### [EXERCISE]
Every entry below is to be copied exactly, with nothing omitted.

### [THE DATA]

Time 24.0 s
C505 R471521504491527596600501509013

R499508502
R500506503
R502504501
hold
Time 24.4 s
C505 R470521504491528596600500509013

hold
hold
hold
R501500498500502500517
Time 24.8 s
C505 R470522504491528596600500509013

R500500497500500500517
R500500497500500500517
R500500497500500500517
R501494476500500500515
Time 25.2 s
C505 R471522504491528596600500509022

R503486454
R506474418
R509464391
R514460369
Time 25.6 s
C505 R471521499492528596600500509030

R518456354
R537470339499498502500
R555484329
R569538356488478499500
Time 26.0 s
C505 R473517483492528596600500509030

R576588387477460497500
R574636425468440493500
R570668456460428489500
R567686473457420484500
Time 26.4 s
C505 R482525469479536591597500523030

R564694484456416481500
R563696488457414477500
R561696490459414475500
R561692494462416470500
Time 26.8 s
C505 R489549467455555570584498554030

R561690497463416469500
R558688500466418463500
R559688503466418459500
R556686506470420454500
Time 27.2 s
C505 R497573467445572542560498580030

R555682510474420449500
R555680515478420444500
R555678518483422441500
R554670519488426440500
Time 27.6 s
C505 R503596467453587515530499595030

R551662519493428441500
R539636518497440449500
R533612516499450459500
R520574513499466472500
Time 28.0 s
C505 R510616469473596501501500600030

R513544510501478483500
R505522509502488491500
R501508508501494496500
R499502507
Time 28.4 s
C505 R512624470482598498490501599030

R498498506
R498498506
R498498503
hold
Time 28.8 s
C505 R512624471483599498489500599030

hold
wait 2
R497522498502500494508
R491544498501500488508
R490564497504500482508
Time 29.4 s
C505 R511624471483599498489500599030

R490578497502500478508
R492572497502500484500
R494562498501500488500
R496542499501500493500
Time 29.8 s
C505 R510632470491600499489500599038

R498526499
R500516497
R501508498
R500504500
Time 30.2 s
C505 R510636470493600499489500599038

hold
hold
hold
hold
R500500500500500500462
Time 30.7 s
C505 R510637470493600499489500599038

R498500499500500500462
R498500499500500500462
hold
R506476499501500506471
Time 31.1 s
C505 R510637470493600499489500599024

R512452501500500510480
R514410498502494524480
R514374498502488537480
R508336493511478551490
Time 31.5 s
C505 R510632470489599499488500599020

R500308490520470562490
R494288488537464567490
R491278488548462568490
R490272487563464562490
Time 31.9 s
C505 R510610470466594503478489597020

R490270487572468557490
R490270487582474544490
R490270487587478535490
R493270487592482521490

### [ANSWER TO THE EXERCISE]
Time 24.0 s
C505 R471521504491527596600501509013

R499508502
R500506503
R502504501
hold
Time 24.4 s
C505 R470521504491528596600500509013

hold
hold
hold
R501500498500502500517
Time 24.8 s
C505 R470522504491528596600500509013

R500500497500500500517
R500500497500500500517
R500500497500500500517
R501494476500500500515
Time 25.2 s
C505 R471522504491528596600500509022

R503486454
R506474418
R509464391
R514460369
Time 25.6 s
C505 R471521499492528596600500509030

R518456354
R537470339499498502500
R555484329
R569538356488478499500
Time 26.0 s
C505 R473517483492528596600500509030

R576588387477460497500
R574636425468440493500
R570668456460428489500
R567686473457420484500
Time 26.4 s
C505 R482525469479536591597500523030

R564694484456416481500
R563696488457414477500
R561696490459414475500
R561692494462416470500
Time 26.8 s
C505 R489549467455555570584498554030

R561690497463416469500
R558688500466418463500
R559688503466418459500
R556686506470420454500
Time 27.2 s
C505 R497573467445572542560498580030

R555682510474420449500
R555680515478420444500
R555678518483422441500
R554670519488426440500
Time 27.6 s
C505 R503596467453587515530499595030

R551662519493428441500
R539636518497440449500
R533612516499450459500
R520574513499466472500
Time 28.0 s
C505 R510616469473596501501500600030

R513544510501478483500
R505522509502488491500
R501508508501494496500
R499502507
Time 28.4 s
C505 R512624470482598498490501599030

R498498506
R498498506
R498498503
hold
Time 28.8 s
C505 R512624471483599498489500599030

hold
wait 2
R497522498502500494508
R491544498501500488508
R490564497504500482508
Time 29.4 s
C505 R511624471483599498489500599030

R490578497502500478508
R492572497502500484500
R494562498501500488500
R496542499501500493500
Time 29.8 s
C505 R510632470491600499489500599038

R498526499
R500516497
R501508498
R500504500
Time 30.2 s
C505 R510636470493600499489500599038

hold
hold
hold
hold
R500500500500500500462
Time 30.7 s
C505 R510637470493600499489500599038

R498500499500500500462
R498500499500500500462
hold
R506476499501500506471
Time 31.1 s
C505 R510637470493600499489500599024

R512452501500500510480
R514410498502494524480
R514374498502488537480
R508336493511478551490
Time 31.5 s
C505 R510632470489599499488500599020

R500308490520470562490
R494288488537464567490
R491278488548462568490
R490272487563464562490
Time 31.9 s
C505 R510610470466594503478489597020

R490270487572468557490
R490270487582474544490
R490270487587478535490
R493270487592482521490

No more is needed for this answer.